20 de Diciembre del 2011 a las 14:43 Escrito por Jaime Aguilera

http://www.diariosur.es/prensa/20111220/opinion/senado-reforma-imprescindible-20111220.html

Hace ya más de veinte años, recuerdo que una de las asignaturas con la que más disfruté al inicio de la carrera fue Derecho Político. Tanto que a final de curso hice un trabajo voluntario de más de ochenta páginas para subir nota –nota que, por cierto, injustamente no subió-. El trabajo se titulaba: El Senado, una reforma necesaria.

Más veinte años después, y más de treinta desde que se aprobó el texto constitucional, la reforma ya ha dejado de ser necesaria: ahora es imprescindible.

Y para ello me remito a las últimas elecciones generales, donde se calcula que más de dos millones de electores han mostrado de nuevo su desacuerdo con la configuración de la llamada Cámara Alta. Y lo han hecho de diversas formas: votando a una formación política en el Congreso pero votando en blanco al Senado, votando a una formación política en el Congreso y absteniéndose en la urna del Senado; o incluso emitiendo votos nulos al Senado insertando comentarios en la papeleta del tipo “¿Para qué sirve esta Cámara?” o “Senado, abolición ya”.

Y es que el pueblo, además de soberano, no es tonto. Porque está claro que la redacción del legislador constituyente en el artículo 69.1 de la Carta Magna, el que viene a proclamar que “el Senado es una Cámara de representación territorial”, se quedó en la práctica en una mera declaración de intenciones. Porque a nadie, o a casi nadie, se le escapa que hoy en día sólo una quinta parte de sus señorías es elegida “territorialmente” por las comunidades autónomas. Porque todos, o casi todos, sabemos que hoy en día la función real del Senado es actuar únicamente como cámara de segunda lectura, totalmente subordinada al Congreso de los Diputados salvo excepciones que confirman la regla.
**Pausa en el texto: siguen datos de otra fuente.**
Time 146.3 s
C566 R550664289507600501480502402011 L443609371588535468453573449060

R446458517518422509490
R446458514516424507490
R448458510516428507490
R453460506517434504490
No voy a entrar en el discurso recurrente, dados los tiempos que corren, de que lo mejor es que desaparezca y así nos ahorramos 55 millones de euros –tampoco voy a entrar en pasarlo a pesetas-; pero tampoco voy a dejar al Congreso tal y como está configurada hoy su elección.
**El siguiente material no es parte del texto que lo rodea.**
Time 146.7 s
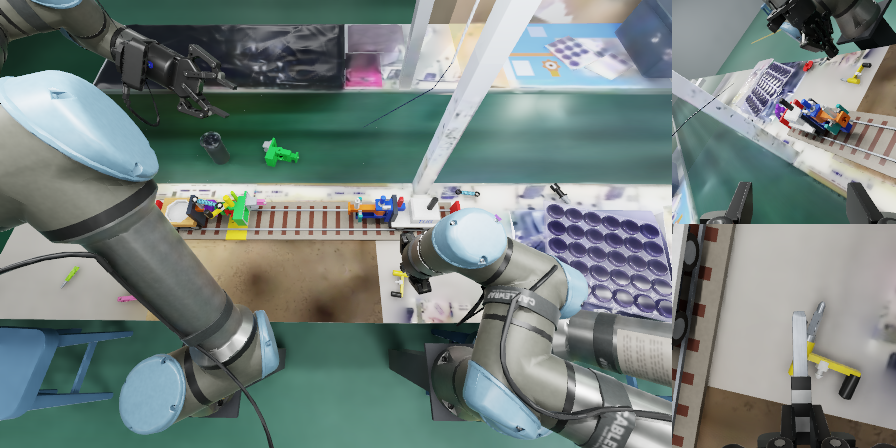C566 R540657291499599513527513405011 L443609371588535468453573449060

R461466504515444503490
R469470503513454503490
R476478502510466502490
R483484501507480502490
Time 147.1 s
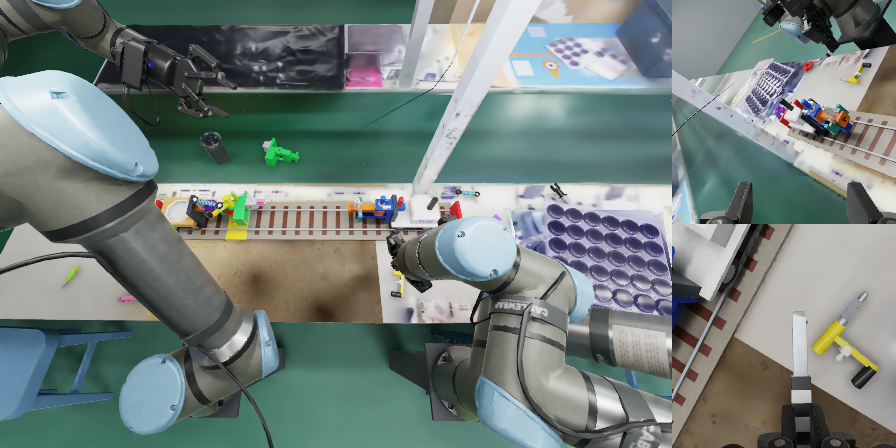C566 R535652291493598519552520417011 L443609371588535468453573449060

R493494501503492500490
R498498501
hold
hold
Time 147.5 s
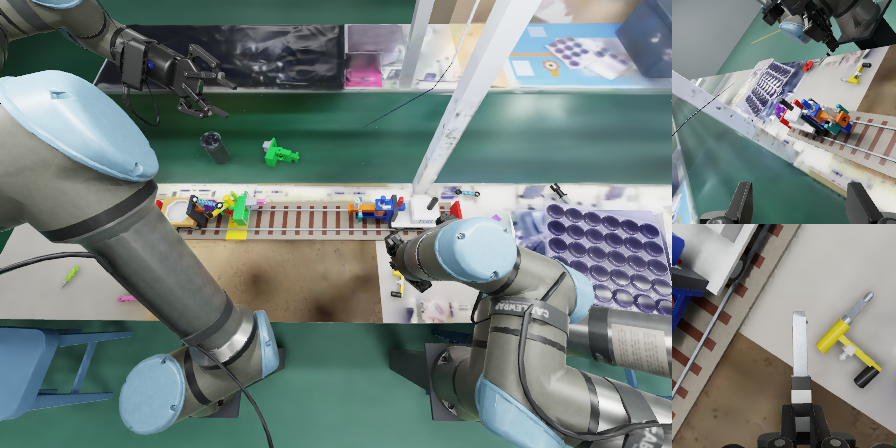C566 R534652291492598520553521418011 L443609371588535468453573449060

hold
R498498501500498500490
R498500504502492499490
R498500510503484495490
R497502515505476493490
En mi opinión, el modelo sigue siendo el mismo que hace muchos años ya proponían los teóricos del Derecho Constitucional: el Bundesrag alemán, donde los representantes son elegidos por los estados federales –lander- y con verdadero poder legislativo en leyes que afectan a esos estados que representan. En definitiva, un Senado que se nutra únicamente de representantes de las Comunidades Autónomas, de Ceuta y Melilla y quizás –habría que planteárselo- de cabildos, concejos insulares, diputaciones y ayuntamientos. Un Senado que tenga verdadero protagonismo en todas aquellas iniciativas legislativas que afecten a los intereses de las administraciones territoriales del Estado español. Quizás no es tiempo de proponer modelos alemanes, ahora que, como diría el maestro Alcántara, tenemos un mando en Madrid y otro “mando a distancia” en Berlín; pero es que resulta que este es el modelo que le daría un sentido al Senado, y que ya está inventado.
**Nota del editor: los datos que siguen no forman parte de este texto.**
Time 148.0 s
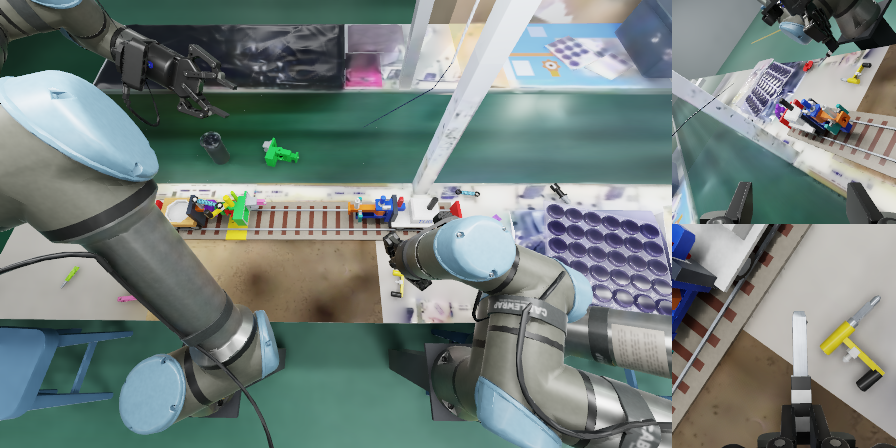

Ahora bien, para ello habría que reformar también el Congreso de los Diputados, que es hoy en día la verdadera cámara de representación territorial: con los grupos catalanes, vasco, gallego, canario… Y para ello habría que reformar la Constitución y la legislación electoral en el sentido de eliminar la provincia como circunscripción electoral, de tal forma que –como ya ocurre en las elecciones europeas- no haya diputados baratos en votos –los de Soria- o caros –los de Madrid-; sino sencillamente un reflejo proporcional de lo que está decidiendo una nación, no una provincia: porque, no nos engañemos más, los diputados hace tiempo que dejaron de representar a su provincia anteponiendo las siglas políticas a las que representan.

No pertenezco a ningún partido, por eso me atrevo a decir que mis ideas no van a ser del agrado de los dos partidos nacionales mayoritarios ni de los nacionalistas, porque posiblemente perderían escaños. Tampoco soy de Izquierda Unida, de UpyD, o del 15-M, aunque en este caso puedo tener círculos de intersección con ellos.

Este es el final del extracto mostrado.